Los dos episodios que padeció el ecuatoriano Gaibor sirven para arrancar “caretas”. ¿Somos o no somos un país xenófobo? ¿Somos o no somos un país que curte un fuerte  y creciente racismo subcutáneo?
No podemos, no debemos, traspapelar episodios como estos. Porque tales episodios  explicitan el racismo latente de una considerable parte de nuestra desmemoriada sociedad. Esta todavía cuantiosa sociedad olvida, obscenamente, que la mayoría de nuestros padres y abuelos y anteriores vinieron de otras patrias; patrias en esos momentos mordidas por el hambre.
Invito a los lectores y lectoras a que comenten y pongan a consideración de sus conocidos episodios como los que vivió Fernando Gaibor. Al referir esos episodios es muy probable que se los minimice; y hasta que se los celebre. Es muy probable, además, que se encuentren con señores y señoras, prolijos, aseados y educados, que terminan diciendo: “Ma’ sí, el negro ese si no le gusta cómo lo tratamos ¡que se vaya a Ecuador!” Una manera de decir alevosamente: “Ma’ sí, sino le gusta ¡que se vaya a la mierda!”
Y claro, ¿quién lo manda a Fernando Gaibor a portar tez oscura?
¿A quién se le ocurre no ser piel blanca y no ser rubio?
¿A quién se le ocurre tener semblante marrón en un país patéticamente acomplejado donde muchos siguen presumiendo de ser europeos?
 ¿A quién se le ocurre decir que es ecuatoriano y no de un país del supuesto primer mundo?
Pero, por favor, finalmente, ¿a quién se le ocurre ser latinoamericano?  

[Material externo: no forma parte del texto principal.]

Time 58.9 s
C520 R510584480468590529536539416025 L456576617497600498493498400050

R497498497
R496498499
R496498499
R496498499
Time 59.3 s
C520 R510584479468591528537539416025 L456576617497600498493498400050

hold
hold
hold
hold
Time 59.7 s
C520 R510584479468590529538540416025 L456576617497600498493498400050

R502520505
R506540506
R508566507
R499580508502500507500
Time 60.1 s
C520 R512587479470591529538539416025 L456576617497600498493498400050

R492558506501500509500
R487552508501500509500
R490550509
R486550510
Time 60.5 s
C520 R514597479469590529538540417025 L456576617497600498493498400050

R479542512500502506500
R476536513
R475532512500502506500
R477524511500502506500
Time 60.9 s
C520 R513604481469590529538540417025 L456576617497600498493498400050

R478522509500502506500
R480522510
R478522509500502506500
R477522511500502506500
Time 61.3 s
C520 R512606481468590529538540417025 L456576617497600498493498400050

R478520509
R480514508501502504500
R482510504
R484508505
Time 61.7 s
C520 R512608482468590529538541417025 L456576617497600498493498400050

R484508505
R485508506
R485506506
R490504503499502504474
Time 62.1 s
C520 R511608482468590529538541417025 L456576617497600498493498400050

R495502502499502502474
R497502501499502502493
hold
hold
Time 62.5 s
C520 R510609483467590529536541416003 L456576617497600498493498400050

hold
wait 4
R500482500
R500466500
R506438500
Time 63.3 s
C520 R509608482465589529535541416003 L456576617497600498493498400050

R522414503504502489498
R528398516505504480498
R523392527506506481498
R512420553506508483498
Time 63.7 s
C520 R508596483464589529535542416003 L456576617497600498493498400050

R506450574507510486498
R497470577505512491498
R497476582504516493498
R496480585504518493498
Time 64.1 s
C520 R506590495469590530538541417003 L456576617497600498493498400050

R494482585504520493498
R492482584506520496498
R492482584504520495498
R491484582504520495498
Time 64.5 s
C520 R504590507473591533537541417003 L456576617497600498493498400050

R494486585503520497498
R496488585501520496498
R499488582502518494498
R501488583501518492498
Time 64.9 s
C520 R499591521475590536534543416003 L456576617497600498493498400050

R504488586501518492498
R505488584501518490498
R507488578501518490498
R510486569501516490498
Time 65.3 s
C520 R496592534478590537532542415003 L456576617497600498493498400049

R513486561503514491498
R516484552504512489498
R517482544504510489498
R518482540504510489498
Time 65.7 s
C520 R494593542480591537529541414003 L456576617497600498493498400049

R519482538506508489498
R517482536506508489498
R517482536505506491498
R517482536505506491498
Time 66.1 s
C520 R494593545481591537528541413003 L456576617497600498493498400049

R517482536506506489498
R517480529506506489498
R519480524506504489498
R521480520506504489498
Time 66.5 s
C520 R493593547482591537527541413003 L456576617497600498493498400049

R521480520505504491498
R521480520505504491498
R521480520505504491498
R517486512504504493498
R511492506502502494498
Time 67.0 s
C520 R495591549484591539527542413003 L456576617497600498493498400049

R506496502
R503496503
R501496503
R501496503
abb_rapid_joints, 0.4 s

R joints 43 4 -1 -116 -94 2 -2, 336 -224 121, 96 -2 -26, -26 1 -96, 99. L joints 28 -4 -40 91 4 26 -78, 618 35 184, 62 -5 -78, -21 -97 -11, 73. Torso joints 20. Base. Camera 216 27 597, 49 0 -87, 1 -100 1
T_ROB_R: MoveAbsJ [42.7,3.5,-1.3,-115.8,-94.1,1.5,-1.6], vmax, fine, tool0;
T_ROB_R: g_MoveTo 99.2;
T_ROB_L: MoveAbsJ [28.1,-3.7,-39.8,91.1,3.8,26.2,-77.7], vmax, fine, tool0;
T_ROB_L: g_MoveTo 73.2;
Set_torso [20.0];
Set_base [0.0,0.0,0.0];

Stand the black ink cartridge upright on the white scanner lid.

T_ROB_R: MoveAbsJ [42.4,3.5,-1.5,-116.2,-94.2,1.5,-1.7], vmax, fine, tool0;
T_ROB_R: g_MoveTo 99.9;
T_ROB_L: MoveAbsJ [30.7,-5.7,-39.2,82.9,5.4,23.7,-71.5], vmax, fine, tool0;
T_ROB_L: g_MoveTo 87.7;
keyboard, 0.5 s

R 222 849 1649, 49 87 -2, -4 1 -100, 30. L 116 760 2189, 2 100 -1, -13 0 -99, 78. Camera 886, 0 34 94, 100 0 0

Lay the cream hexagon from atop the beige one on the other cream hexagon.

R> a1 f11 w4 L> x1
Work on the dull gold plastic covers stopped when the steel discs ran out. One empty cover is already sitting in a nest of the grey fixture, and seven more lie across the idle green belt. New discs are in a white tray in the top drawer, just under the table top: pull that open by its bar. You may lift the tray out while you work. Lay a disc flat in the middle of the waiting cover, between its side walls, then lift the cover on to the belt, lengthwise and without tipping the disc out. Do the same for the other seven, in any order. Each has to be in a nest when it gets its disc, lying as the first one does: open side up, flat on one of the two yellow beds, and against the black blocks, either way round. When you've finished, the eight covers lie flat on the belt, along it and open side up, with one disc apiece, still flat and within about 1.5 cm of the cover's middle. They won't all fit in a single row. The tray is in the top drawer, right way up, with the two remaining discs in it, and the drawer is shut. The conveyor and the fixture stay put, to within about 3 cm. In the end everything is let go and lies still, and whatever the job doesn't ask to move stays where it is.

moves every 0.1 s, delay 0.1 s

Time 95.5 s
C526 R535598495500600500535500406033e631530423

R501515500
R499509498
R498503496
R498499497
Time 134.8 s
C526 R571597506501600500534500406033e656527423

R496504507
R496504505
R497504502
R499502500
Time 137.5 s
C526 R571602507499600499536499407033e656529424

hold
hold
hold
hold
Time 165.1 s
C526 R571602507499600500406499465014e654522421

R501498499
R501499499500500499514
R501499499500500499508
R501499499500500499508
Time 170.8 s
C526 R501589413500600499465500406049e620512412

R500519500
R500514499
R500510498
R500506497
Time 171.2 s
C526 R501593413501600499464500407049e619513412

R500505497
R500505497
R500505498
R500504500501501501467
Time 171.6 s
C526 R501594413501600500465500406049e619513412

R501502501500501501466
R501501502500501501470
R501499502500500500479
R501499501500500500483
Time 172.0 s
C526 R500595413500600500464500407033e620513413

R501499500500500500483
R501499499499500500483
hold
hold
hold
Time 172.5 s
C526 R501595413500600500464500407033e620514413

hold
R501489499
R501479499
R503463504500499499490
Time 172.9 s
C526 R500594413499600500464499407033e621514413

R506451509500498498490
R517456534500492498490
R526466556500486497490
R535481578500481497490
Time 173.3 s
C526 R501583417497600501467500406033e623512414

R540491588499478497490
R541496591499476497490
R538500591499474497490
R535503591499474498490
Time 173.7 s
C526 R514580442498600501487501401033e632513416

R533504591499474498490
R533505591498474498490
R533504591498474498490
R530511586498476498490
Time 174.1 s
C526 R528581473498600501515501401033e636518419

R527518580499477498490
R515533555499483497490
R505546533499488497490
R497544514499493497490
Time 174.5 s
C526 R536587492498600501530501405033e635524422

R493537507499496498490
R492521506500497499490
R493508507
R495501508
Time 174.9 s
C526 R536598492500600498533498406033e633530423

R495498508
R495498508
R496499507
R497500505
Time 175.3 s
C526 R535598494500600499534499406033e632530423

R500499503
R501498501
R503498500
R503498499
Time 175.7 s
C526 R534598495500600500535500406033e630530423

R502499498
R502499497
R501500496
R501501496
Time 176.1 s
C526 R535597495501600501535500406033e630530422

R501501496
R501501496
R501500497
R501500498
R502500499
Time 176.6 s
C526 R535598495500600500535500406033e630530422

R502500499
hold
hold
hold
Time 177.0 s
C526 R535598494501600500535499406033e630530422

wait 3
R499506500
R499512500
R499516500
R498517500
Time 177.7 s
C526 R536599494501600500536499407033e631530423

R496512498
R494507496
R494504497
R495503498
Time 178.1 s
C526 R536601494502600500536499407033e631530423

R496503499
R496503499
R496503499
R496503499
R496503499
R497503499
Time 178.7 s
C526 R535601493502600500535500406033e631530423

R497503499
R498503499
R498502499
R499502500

Posdata:   La fraternidad es un trabajo. Arduo. Como la esperanza. Cuidado con el odio convertido en orgullosa bandera. El seudo patriotismo nacionaludo cancela la reflexión y tabica el corazón.
Damas y caballeros: ser argentino no es nada del otro mundo, es una reverenda casualidad. Es algo que le puede pasar a cualquiera.
Y ser latinoamericano, como se anda diciendo, no nos saca, no nos deja “fuera del mundo”; al contrario, nos enraíza; que buena falta nos hace.
Con nuestro racismo larvado, con nuestra xenofobia a la orden del día, estamos agudizando nuestro siempre ridículo complejo de superioridad.
A ver: ¿qué esconde nuestro complejo de superioridad? Esconde un galopante complejo de inferioridad que brota, alevoso, en casos como los de Fernando Gaibor.
Revisémonos. En la Tierra estamos todos y todas. Y, más allá de los mapas, la tierra entera es de todos y es de todas. Así de sencillo
Bajémonos del caballo de una vez. Porque por ahí este que cabalgamos es un ilusorio caballo de calesita y, en una de esas, la calesita está parada, embargada. Ni sortijas tenemos, porque las entregamos a los buitres, junto con las joyas de la abuela y con la abuela también.
Aunque sea de a uno por vez, pidámosle perdón al joven Fernando Gaibor.  Y ya que tanto alardeamos con la “necesidad de reconciliación”, por empezar reconciliémonos con cierta dignidad extraviada; con la preciosa dignidad de ser latinoamericanos. Dignidad hoy violada por la disolución de la Unasur (Unión de Naciones Suramericanas).